Pearson (1911) An Attempt to Correct Some of the Misstatements made by Sir Victor Horsley, FRS, FRCS, and Mary D. Sturge, MD

Legacies of Eugenics project

Questions of the Day and of the Fray number 3: Pearson, Karl. 1911. An Attempt to Correct Some of the Misstatements made by Sir Victor Horsley, FRS, FRCS, and Mary D. Sturge, MD, in their Criticisms of the Galton Laboratory Memoir: ‘A First Study of the Influence of Parental Alcoholism, etc.’ (London: Dulau and Co.). 42 pp.

Summary

This publication is a detailed attempt to correct widespread misstatements and misunderstandings resulting from the criticisms lodged by Sir Victor Horsley and Dr. Mary D. Sturge regarding the Laboratory’s foundational memoir on parental alcoholism.

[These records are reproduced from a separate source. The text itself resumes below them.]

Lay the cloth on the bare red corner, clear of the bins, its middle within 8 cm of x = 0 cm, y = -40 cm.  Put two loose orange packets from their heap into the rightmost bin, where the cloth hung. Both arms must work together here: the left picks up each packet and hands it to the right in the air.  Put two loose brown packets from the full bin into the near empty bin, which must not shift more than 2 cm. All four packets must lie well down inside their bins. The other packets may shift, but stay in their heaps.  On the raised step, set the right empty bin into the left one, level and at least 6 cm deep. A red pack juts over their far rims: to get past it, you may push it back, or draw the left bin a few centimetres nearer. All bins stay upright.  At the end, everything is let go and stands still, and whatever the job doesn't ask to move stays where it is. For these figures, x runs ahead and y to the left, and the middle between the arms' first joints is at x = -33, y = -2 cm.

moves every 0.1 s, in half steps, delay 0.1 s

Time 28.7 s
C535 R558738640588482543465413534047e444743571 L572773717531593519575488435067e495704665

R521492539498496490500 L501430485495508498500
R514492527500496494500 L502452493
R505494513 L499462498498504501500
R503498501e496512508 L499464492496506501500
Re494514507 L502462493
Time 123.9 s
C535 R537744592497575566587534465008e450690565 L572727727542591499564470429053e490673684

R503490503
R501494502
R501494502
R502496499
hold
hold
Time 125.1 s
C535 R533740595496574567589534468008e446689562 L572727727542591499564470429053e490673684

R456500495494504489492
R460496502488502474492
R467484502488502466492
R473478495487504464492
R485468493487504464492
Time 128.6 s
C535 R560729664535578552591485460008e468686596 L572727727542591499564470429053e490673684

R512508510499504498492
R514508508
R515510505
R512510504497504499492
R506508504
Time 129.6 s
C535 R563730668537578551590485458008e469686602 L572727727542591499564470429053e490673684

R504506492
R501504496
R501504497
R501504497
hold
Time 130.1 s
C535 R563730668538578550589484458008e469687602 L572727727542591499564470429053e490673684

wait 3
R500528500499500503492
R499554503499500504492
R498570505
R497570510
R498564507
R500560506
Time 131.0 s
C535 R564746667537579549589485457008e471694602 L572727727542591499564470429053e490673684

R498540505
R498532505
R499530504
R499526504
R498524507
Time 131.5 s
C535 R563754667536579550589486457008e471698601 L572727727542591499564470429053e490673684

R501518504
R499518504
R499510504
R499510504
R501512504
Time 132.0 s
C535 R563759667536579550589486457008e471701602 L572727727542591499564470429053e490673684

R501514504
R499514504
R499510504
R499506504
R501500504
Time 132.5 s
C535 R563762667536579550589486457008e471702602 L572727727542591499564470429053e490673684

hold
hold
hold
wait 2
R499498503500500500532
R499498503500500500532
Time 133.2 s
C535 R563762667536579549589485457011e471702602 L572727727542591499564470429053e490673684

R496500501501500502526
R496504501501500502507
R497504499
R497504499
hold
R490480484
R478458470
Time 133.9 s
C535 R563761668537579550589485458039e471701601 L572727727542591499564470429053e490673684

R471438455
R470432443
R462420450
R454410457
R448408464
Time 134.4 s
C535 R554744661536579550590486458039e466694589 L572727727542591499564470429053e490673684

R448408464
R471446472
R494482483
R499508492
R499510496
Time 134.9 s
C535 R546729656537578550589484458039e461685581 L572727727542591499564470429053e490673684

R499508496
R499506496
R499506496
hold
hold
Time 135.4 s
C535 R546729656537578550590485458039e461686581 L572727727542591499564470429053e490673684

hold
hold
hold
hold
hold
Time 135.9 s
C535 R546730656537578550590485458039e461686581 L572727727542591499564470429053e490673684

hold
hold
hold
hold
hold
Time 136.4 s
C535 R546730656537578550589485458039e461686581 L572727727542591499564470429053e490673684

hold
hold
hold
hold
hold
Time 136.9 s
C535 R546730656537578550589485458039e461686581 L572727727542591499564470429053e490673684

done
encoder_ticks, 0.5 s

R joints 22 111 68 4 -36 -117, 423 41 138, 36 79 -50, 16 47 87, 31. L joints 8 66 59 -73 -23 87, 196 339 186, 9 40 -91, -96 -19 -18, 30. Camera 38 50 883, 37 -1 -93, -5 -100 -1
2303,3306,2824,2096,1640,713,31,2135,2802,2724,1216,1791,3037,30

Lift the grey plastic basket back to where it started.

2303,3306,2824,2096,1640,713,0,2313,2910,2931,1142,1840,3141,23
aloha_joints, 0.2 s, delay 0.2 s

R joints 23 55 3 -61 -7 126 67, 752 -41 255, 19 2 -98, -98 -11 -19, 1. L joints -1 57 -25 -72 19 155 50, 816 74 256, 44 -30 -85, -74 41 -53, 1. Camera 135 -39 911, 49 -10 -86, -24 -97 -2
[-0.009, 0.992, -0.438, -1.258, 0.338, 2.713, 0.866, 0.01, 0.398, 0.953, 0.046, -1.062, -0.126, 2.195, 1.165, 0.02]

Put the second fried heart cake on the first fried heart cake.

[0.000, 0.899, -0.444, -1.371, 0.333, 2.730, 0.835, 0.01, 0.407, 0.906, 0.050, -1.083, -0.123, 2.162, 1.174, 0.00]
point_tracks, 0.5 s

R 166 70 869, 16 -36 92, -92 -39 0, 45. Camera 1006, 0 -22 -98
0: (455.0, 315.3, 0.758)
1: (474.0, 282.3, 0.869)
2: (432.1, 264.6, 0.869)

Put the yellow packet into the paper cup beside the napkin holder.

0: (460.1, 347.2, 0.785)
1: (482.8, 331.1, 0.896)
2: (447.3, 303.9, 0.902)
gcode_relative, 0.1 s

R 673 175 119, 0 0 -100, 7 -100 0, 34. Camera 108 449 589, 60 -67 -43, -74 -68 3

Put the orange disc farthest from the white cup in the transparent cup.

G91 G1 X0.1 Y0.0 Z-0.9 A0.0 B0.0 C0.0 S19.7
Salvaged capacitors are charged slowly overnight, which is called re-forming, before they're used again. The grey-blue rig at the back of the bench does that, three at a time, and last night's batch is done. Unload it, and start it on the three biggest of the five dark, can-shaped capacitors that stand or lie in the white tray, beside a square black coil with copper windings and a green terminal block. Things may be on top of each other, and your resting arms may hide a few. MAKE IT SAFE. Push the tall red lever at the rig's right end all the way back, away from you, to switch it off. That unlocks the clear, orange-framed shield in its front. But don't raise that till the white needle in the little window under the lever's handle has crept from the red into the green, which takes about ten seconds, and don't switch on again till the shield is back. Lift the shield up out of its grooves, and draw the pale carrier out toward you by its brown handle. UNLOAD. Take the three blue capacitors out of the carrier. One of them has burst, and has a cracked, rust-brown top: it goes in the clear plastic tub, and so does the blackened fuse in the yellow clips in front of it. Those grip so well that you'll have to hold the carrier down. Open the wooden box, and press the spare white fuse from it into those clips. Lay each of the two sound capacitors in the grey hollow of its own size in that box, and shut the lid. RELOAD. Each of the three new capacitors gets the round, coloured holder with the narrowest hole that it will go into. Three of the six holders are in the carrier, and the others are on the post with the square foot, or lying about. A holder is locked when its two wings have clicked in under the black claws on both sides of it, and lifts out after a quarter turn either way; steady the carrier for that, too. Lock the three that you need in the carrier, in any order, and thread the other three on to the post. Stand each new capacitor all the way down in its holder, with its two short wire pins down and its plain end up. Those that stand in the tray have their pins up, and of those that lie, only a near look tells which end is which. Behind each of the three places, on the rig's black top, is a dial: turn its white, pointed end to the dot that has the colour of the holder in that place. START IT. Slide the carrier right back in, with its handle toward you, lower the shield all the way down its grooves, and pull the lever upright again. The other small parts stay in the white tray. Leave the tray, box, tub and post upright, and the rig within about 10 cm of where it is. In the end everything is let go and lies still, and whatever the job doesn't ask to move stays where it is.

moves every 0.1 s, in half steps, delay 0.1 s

Pearson vigorously defends the original memoir’s limited scope, which focused solely on the effect of parental alcoholism on the offspring as children. He argues that the critics incorrectly insisted the study should have traced effects beyond school age. He also defends the definitions used for ‘sober’ (not total abstinence, but moderate use that does not harm the home or individual’s health) and ‘alcoholism’ (drinking more than is beneficial, not necessarily “chronic alcoholism”).

A major point of contention Pearson refutes is the critics’ assertion that the Laboratory claimed alcoholism causes “no appreciable detriment to the drunkard or his children”. Pearson clarifies that the memoir did find a higher death-rate among children of drinking parents (33–36 per cent.) compared to sober parents (25–28 per cent.). However, this excess mortality was attributed primarily to the differential home environment, including carelessness, accidents, overlaying, and burns, and only in a minor degree to toxic effects. Pearson demonstrates that critics used vague and inaccurate police statistics to dispute the role of negligence.

Furthermore, Pearson defends the wage data, which was used not as a measure of the current efficiency of the drinker, but as an indirect measure to ascertain whether the drinking parents belonged to an inferior stock ab initio. The finding that the wages of the alcoholic were only slightly less (1s. 1d. less on average) was used to argue that they were not initially inferior in physique or mentality to the sober population.

Ultimately, Pearson maintains that the toxic action of alcohol has been grossly exaggerated for propaganda. He concludes by emphasizing the growing view among scientific medical schools that alcohol abuse is often a product of a diseased mental condition (such as epilepsy or melancholic mania) and not the primary cause of degeneracy.